Even More Photos of Schools Reopening

OK, I admit that seeing photos of how educators the world over are wrestling with the same problem of how to school children and youth in the wake of a pandemic–is, in a word, addictive for me. So here are more photos from Germany, Netherlands, and Japan of schools that just re-opened.

With a virus about which much remains to be figured out and with no treatment or vaccine, how to care for health and safety of children and adults is primary. So questions need to be answered now as governments open their schoolhouse doors.

1. How many students to be allowed in a classroom at any one time?

2. How will students and teachers daily be protected by washing hands and disinfecting surfaces?

3. How to maintain physical distance during the school day?

4. Feeding students?

I could go on but will stop here. Readers can easily supply more questions.

So here are the photos:

A teacher welcomes students before the start of their high school graduation exams, during the spread of the coronavirus disease (COVID-19), at the Gymnasium Steglitz school in Berlin, Germany, April 20, 2020. REUTERS/Axel Schmidt
Teacher Birgit Steinbach welcomes students before the start of their high school graduation exams, during the spread of the coronavirus disease (COVID-19), at the Protestant grammar school in Kleinmachnow, Germany, April 20, 2020. REUTERS/Hannibal Hanschke
23 April 2020, North Rhine-Westphalia, Übach-Palenberg: Pupils, one of them wearing a protective mask, work on computer science tasks in the basic computer science course of the Abitur year at the Carolus-Magnus-Gymnasium. Barely six weeks after the closure of day-care centres and schools due to corona infections in North Rhine-Westphalia, the schools will reopen on Thursday for exam candidates. Photo: Jonas Güttler/dpa (Photo by Jonas Güttler/picture alliance via Getty Images)

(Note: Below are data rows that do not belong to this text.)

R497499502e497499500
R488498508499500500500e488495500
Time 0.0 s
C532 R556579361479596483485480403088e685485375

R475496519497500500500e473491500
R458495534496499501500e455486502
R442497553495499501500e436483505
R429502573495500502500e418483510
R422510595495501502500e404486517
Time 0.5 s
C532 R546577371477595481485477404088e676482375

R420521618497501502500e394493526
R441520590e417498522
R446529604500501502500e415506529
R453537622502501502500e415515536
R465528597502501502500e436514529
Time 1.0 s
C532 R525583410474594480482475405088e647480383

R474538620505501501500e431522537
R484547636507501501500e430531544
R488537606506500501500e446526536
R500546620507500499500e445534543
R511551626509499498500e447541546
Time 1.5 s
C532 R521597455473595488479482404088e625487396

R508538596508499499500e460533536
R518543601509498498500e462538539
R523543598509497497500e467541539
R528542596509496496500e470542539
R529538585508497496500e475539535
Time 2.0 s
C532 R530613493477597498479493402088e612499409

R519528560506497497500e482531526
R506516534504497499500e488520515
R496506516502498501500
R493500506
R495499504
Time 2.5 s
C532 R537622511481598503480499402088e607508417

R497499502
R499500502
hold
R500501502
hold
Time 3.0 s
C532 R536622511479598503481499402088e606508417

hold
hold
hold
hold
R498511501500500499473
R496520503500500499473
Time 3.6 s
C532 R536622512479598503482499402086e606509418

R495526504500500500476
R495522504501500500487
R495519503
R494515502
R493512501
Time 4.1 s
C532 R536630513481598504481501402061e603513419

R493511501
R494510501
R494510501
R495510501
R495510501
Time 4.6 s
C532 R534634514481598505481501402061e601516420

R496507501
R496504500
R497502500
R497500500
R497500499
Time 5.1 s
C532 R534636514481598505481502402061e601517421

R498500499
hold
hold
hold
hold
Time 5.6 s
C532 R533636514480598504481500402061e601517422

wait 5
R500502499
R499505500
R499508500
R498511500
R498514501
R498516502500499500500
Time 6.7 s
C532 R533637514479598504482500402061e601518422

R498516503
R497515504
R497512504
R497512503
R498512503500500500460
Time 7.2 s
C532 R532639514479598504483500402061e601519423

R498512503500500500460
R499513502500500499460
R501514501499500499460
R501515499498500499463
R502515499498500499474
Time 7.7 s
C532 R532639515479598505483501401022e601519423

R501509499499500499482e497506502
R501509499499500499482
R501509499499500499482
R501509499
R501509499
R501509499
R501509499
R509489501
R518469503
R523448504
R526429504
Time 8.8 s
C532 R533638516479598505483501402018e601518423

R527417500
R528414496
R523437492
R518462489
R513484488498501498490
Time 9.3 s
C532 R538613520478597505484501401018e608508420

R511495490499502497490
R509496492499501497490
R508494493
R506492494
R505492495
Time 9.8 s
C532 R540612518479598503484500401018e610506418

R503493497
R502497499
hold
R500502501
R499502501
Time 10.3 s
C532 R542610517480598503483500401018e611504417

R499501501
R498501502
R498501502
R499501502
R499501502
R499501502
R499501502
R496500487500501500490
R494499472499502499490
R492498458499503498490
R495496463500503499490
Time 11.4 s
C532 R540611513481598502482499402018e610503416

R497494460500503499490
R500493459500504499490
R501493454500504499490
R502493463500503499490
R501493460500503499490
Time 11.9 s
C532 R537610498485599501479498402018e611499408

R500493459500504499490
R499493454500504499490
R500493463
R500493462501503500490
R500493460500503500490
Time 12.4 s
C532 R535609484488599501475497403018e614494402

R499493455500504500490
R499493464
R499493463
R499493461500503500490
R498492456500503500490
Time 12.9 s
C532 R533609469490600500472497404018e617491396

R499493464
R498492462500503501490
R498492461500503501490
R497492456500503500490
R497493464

Filed under dilemmas of teaching, how teachers teach

11 responses to “Even More Photos of Schools Reopening

  1. I keep coming back to the same two questions, which are clearly indicated in the pictures.

    1) are all the students coming to school at the same time?

    If yes, were more teachers hired?

    If no, are parents not going to be working because the students are home, or are the students waiting in some other supervised area?

    I can’t come up with socially distanced school solutions that don’t require either a lot more money or non-working parents.

    • larrycuban

      I am also keeping a close lookout on answers to your fine, practical questions. If you run across U.S. districts that have asked and answered any of your questions, please let me know. I worry about the predictable budget cuts of teachers and ensuing larger classes as occurred after the 2008 Great Recession. The feds helped out considerably in the American Recovery and Reinvestment Act (2009). How much of the current money Congress has appropriated goes to states and districts for schools, I do not yet know.

  2. Laura H. Chapman

    Pictures may be worth a thousand words. Many of these arrangements seem to be in large spaces or with limited enrollments. It occurs to me that none of these show studio or lab environments or “group projects.” In other words the pictures are an important way of understanding “accommodations” but they are far from telling the whole story, including how food service is managed, lines for the restroom, travel by bus, support staff for students who need in-school aides. Art teachers have a forum where they are trying to figure out how teach studio classes without sharing supplies and small tools, like scissors. Those issues are even more complicated in high school and by budget cuts, and limits of what parents can pay for, among other issues.

    • larrycuban

      Right on target, Laura, for all of varied activities that go on in elementary and secondary schools. If you come across photos or articles from any nation that capture those different parts of schooling, please pass them on to me.

  3. I don’t know how it will work here. Classrooms just aren’t that big in my children’s schools. This is unbelievable.

  4. Chester Draws

    We’re opening in NZ on Monday. No distancing at all — because it simply isn’t possible. Mind you, we no longer really have it in the wild.

    The idea of the kids coming in shifts is mental. Adults would struggle to work like that — there’s no chance kids will cope. And who looks after them when they aren’t in school?